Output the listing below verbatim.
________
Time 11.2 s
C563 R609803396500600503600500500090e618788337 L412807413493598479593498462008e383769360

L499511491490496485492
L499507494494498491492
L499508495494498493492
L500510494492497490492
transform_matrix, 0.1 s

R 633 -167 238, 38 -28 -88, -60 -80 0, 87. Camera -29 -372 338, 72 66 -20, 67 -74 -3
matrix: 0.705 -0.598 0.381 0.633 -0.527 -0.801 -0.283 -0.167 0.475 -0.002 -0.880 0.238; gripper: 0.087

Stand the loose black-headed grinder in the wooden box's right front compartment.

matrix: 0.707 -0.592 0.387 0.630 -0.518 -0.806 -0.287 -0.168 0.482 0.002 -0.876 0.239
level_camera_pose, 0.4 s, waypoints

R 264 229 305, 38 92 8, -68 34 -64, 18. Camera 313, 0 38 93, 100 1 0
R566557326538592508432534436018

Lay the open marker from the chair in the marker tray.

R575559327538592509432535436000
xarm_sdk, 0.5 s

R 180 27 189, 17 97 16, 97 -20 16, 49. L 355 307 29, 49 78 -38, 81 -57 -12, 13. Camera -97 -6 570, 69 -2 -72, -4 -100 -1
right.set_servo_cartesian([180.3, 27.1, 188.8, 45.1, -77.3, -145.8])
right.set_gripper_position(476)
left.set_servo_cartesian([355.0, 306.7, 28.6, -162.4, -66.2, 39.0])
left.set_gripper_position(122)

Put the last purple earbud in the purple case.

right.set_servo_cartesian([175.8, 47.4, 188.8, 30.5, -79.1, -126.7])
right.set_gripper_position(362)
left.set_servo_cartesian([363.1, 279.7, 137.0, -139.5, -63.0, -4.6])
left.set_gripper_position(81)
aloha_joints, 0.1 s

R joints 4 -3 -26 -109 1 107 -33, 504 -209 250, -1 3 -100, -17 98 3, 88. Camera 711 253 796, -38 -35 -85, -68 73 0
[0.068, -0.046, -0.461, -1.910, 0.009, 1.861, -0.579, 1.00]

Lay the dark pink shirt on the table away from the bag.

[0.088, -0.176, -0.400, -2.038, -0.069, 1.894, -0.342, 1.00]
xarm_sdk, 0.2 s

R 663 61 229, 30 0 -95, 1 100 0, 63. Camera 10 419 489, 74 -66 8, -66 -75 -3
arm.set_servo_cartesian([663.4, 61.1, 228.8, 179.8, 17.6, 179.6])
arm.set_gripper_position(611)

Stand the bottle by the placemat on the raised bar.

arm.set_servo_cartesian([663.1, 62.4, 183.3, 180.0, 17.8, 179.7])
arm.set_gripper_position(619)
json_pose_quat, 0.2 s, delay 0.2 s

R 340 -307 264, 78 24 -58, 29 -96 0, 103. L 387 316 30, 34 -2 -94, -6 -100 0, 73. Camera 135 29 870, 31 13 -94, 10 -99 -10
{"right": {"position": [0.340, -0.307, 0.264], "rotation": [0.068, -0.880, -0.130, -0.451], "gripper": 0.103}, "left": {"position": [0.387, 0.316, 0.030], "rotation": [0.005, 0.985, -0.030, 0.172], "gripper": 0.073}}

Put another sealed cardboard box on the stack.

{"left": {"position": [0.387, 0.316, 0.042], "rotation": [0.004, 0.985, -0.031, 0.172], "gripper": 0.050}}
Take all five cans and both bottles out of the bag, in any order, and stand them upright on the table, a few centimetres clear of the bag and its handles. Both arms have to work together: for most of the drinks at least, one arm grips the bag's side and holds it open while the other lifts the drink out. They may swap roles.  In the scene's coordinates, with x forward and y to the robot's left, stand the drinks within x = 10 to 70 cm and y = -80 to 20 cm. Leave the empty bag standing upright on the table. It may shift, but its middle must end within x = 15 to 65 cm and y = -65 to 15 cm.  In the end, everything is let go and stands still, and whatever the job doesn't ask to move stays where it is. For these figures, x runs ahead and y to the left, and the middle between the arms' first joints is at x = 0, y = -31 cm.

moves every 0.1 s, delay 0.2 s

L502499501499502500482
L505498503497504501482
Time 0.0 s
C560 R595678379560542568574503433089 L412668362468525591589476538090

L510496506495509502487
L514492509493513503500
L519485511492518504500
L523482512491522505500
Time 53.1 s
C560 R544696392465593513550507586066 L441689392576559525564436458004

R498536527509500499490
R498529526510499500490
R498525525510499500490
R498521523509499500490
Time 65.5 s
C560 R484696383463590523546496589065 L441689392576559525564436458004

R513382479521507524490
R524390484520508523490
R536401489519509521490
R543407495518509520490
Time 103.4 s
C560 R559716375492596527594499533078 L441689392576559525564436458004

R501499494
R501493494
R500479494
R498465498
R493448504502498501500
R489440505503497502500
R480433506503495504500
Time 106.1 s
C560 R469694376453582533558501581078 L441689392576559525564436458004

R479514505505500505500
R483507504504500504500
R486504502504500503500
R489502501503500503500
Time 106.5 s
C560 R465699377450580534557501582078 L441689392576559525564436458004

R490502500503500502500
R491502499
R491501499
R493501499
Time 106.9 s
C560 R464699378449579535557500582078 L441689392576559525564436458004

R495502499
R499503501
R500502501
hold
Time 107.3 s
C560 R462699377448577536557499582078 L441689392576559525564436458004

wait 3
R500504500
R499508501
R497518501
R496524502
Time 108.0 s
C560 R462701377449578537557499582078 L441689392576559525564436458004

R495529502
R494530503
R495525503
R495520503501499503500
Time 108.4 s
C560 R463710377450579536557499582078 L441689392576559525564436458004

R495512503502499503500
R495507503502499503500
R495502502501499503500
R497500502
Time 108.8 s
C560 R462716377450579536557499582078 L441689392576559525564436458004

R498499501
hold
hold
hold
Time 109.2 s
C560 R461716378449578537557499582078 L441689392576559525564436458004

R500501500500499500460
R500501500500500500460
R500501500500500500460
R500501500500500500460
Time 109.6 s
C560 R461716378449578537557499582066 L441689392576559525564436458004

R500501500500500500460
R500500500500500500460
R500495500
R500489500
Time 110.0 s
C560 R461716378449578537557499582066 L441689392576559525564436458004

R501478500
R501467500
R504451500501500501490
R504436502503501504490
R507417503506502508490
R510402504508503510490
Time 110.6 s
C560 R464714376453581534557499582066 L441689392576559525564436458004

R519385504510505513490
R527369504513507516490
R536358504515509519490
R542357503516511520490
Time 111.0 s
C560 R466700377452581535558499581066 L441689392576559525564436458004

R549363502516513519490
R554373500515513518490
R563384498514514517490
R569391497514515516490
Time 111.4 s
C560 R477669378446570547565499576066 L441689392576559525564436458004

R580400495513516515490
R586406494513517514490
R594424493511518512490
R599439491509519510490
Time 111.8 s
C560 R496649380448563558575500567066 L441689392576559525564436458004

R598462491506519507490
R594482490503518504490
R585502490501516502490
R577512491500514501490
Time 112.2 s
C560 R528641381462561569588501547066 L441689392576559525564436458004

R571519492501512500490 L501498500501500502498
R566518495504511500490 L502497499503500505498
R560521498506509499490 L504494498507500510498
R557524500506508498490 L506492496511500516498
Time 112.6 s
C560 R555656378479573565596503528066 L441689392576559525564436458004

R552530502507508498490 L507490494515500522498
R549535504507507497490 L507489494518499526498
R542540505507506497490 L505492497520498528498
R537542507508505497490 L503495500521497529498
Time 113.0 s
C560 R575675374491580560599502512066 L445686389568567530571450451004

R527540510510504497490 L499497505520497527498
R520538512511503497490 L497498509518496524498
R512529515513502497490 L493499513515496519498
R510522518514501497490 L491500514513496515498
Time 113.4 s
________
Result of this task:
Time 11.2 s
C563 R609803396500600503600500500090e618788337 L412807413493598479593498462008e383769360

L499511491490496485492
L499507494494498491492
L499508495494498493492
L500510494492497490492
transform_matrix, 0.1 s

R 633 -167 238, 38 -28 -88, -60 -80 0, 87. Camera -29 -372 338, 72 66 -20, 67 -74 -3
matrix: 0.705 -0.598 0.381 0.633 -0.527 -0.801 -0.283 -0.167 0.475 -0.002 -0.880 0.238; gripper: 0.087

Stand the loose black-headed grinder in the wooden box's right front compartment.

matrix: 0.707 -0.592 0.387 0.630 -0.518 -0.806 -0.287 -0.168 0.482 0.002 -0.876 0.239
level_camera_pose, 0.4 s, waypoints

R 264 229 305, 38 92 8, -68 34 -64, 18. Camera 313, 0 38 93, 100 1 0
R566557326538592508432534436018

Lay the open marker from the chair in the marker tray.

R575559327538592509432535436000
xarm_sdk, 0.5 s

R 180 27 189, 17 97 16, 97 -20 16, 49. L 355 307 29, 49 78 -38, 81 -57 -12, 13. Camera -97 -6 570, 69 -2 -72, -4 -100 -1
right.set_servo_cartesian([180.3, 27.1, 188.8, 45.1, -77.3, -145.8])
right.set_gripper_position(476)
left.set_servo_cartesian([355.0, 306.7, 28.6, -162.4, -66.2, 39.0])
left.set_gripper_position(122)

Put the last purple earbud in the purple case.

right.set_servo_cartesian([175.8, 47.4, 188.8, 30.5, -79.1, -126.7])
right.set_gripper_position(362)
left.set_servo_cartesian([363.1, 279.7, 137.0, -139.5, -63.0, -4.6])
left.set_gripper_position(81)
aloha_joints, 0.1 s

R joints 4 -3 -26 -109 1 107 -33, 504 -209 250, -1 3 -100, -17 98 3, 88. Camera 711 253 796, -38 -35 -85, -68 73 0
[0.068, -0.046, -0.461, -1.910, 0.009, 1.861, -0.579, 1.00]

Lay the dark pink shirt on the table away from the bag.

[0.088, -0.176, -0.400, -2.038, -0.069, 1.894, -0.342, 1.00]
xarm_sdk, 0.2 s

R 663 61 229, 30 0 -95, 1 100 0, 63. Camera 10 419 489, 74 -66 8, -66 -75 -3
arm.set_servo_cartesian([663.4, 61.1, 228.8, 179.8, 17.6, 179.6])
arm.set_gripper_position(611)

Stand the bottle by the placemat on the raised bar.

arm.set_servo_cartesian([663.1, 62.4, 183.3, 180.0, 17.8, 179.7])
arm.set_gripper_position(619)
json_pose_quat, 0.2 s, delay 0.2 s

R 340 -307 264, 78 24 -58, 29 -96 0, 103. L 387 316 30, 34 -2 -94, -6 -100 0, 73. Camera 135 29 870, 31 13 -94, 10 -99 -10
{"right": {"position": [0.340, -0.307, 0.264], "rotation": [0.068, -0.880, -0.130, -0.451], "gripper": 0.103}, "left": {"position": [0.387, 0.316, 0.030], "rotation": [0.005, 0.985, -0.030, 0.172], "gripper": 0.073}}

Put another sealed cardboard box on the stack.

{"left": {"position": [0.387, 0.316, 0.042], "rotation": [0.004, 0.985, -0.031, 0.172], "gripper": 0.050}}
Take all five cans and both bottles out of the bag, in any order, and stand them upright on the table, a few centimetres clear of the bag and its handles. Both arms have to work together: for most of the drinks at least, one arm grips the bag's side and holds it open while the other lifts the drink out. They may swap roles.  In the scene's coordinates, with x forward and y to the robot's left, stand the drinks within x = 10 to 70 cm and y = -80 to 20 cm. Leave the empty bag standing upright on the table. It may shift, but its middle must end within x = 15 to 65 cm and y = -65 to 15 cm.  In the end, everything is let go and stands still, and whatever the job doesn't ask to move stays where it is. For these figures, x runs ahead and y to the left, and the middle between the arms' first joints is at x = 0, y = -31 cm.

moves every 0.1 s, delay 0.2 s

L502499501499502500482
L505498503497504501482
Time 0.0 s
C560 R595678379560542568574503433089 L412668362468525591589476538090

L510496506495509502487
L514492509493513503500
L519485511492518504500
L523482512491522505500
Time 53.1 s
C560 R544696392465593513550507586066 L441689392576559525564436458004

R498536527509500499490
R498529526510499500490
R498525525510499500490
R498521523509499500490
Time 65.5 s
C560 R484696383463590523546496589065 L441689392576559525564436458004

R513382479521507524490
R524390484520508523490
R536401489519509521490
R543407495518509520490
Time 103.4 s
C560 R559716375492596527594499533078 L441689392576559525564436458004

R501499494
R501493494
R500479494
R498465498
R493448504502498501500
R489440505503497502500
R480433506503495504500
Time 106.1 s
C560 R469694376453582533558501581078 L441689392576559525564436458004

R479514505505500505500
R483507504504500504500
R486504502504500503500
R489502501503500503500
Time 106.5 s
C560 R465699377450580534557501582078 L441689392576559525564436458004

R490502500503500502500
R491502499
R491501499
R493501499
Time 106.9 s
C560 R464699378449579535557500582078 L441689392576559525564436458004

R495502499
R499503501
R500502501
hold
Time 107.3 s
C560 R462699377448577536557499582078 L441689392576559525564436458004

wait 3
R500504500
R499508501
R497518501
R496524502
Time 108.0 s
C560 R462701377449578537557499582078 L441689392576559525564436458004

R495529502
R494530503
R495525503
R495520503501499503500
Time 108.4 s
C560 R463710377450579536557499582078 L441689392576559525564436458004

R495512503502499503500
R495507503502499503500
R495502502501499503500
R497500502
Time 108.8 s
C560 R462716377450579536557499582078 L441689392576559525564436458004

R498499501
hold
hold
hold
Time 109.2 s
C560 R461716378449578537557499582078 L441689392576559525564436458004

R500501500500499500460
R500501500500500500460
R500501500500500500460
R500501500500500500460
Time 109.6 s
C560 R461716378449578537557499582066 L441689392576559525564436458004

R500501500500500500460
R500500500500500500460
R500495500
R500489500
Time 110.0 s
C560 R461716378449578537557499582066 L441689392576559525564436458004

R501478500
R501467500
R504451500501500501490
R504436502503501504490
R507417503506502508490
R510402504508503510490
Time 110.6 s
C560 R464714376453581534557499582066 L441689392576559525564436458004

R519385504510505513490
R527369504513507516490
R536358504515509519490
R542357503516511520490
Time 111.0 s
C560 R466700377452581535558499581066 L441689392576559525564436458004

R549363502516513519490
R554373500515513518490
R563384498514514517490
R569391497514515516490
Time 111.4 s
C560 R477669378446570547565499576066 L441689392576559525564436458004

R580400495513516515490
R586406494513517514490
R594424493511518512490
R599439491509519510490
Time 111.8 s
C560 R496649380448563558575500567066 L441689392576559525564436458004

R598462491506519507490
R594482490503518504490
R585502490501516502490
R577512491500514501490
Time 112.2 s
C560 R528641381462561569588501547066 L441689392576559525564436458004

R571519492501512500490 L501498500501500502498
R566518495504511500490 L502497499503500505498
R560521498506509499490 L504494498507500510498
R557524500506508498490 L506492496511500516498
Time 112.6 s
C560 R555656378479573565596503528066 L441689392576559525564436458004

R552530502507508498490 L507490494515500522498
R549535504507507497490 L507489494518499526498
R542540505507506497490 L505492497520498528498
R537542507508505497490 L503495500521497529498
Time 113.0 s
C560 R575675374491580560599502512066 L445686389568567530571450451004

R527540510510504497490 L499497505520497527498
R520538512511503497490 L497498509518496524498
R512529515513502497490 L493499513515496519498
R510522518514501497490 L491500514513496515498
Time 113.4 s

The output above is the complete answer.